Very hard record to write about, this. Not because it’s bad; it ain’t, it’s quite good. It’s just that, that’s the start, finish, middle and everything else. Seafoam is sort of…okay. It’s fine. It has lively guitars, they can write a pretty attractive melody and Lucinda Livingstone can sing a bit. Has a spunky energy about the whole affair. It simply says nothing new whatsoever and, whilst being a pleasing enough listening time out of your life, it’s a bit forgettable.
Which is a great shame. That energy suggests, with some more judicious channelling, this two-piece have some serious work inside of them. As it is, you listen to the guitar and tune on the opener, ‘One Young Man’, and you are transported, lock stock and barrel back to early ’90s Seattle. No bad thing perhaps, but, by definition, someone else got there first. To be fair to vocalist/guitarist Livingstone and drummer Conor Dawson, they do describe themselves as a Riot Grrrl outfit, so perhaps complaining about lack of originality is a touch churlish.
With the raucous axe-work and rattling drums, the duo certainly do mean it. You cannot doubt the dedication of a song like ‘Berlin’. One suspects they are a formidable and noisy live proposition.

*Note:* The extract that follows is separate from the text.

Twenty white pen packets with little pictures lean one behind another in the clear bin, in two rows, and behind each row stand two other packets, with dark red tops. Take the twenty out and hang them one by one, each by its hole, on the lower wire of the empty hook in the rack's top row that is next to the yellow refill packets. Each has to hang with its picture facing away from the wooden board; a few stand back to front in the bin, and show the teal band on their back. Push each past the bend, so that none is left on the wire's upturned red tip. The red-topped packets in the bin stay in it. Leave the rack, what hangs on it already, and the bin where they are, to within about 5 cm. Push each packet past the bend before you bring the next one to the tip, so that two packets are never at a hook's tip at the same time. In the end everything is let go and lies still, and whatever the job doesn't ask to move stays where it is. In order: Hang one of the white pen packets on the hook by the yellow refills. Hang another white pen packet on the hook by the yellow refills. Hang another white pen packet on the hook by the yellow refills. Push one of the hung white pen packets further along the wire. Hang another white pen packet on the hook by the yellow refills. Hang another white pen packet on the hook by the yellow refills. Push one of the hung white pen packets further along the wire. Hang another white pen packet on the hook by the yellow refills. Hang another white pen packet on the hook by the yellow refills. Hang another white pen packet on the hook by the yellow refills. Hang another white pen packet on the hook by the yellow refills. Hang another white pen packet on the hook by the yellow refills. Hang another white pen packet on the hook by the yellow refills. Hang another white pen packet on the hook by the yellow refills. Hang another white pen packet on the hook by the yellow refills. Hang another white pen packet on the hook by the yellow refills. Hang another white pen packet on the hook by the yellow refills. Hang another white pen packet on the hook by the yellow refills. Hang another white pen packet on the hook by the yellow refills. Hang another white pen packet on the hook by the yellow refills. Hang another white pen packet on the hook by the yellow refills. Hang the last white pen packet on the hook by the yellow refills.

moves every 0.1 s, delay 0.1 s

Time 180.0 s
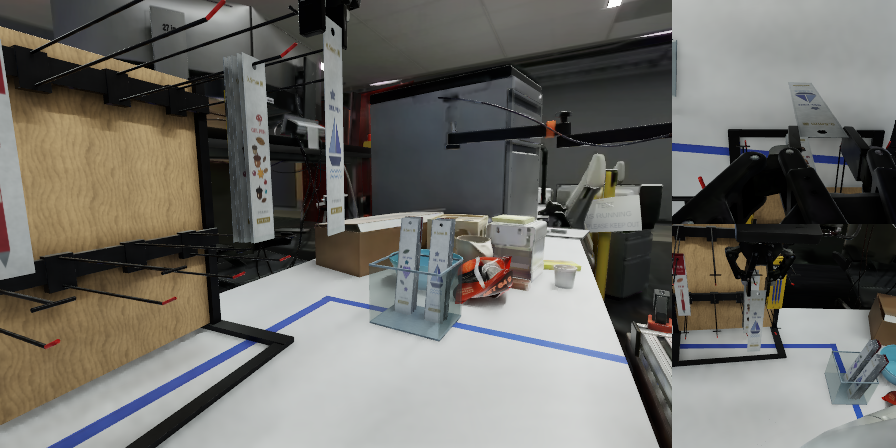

The songs themselves do not shy away from subject matter that matches the primal sound. A theme of mental illness and society’s attitudes to it wraps itself around the whole album. It’s bare and raw, that’s for sure. And the tumult that mental illness can cause in the individual is very explicitly mirrored in the anguish and visceral power of Seafoam.
All of which makes it quite hard to judge this record. It has utter purity and soul, in the true sense of the word. It’s punky, powerful and even has some glistening hooks. One just senses there’s a more creative record in them somewhere.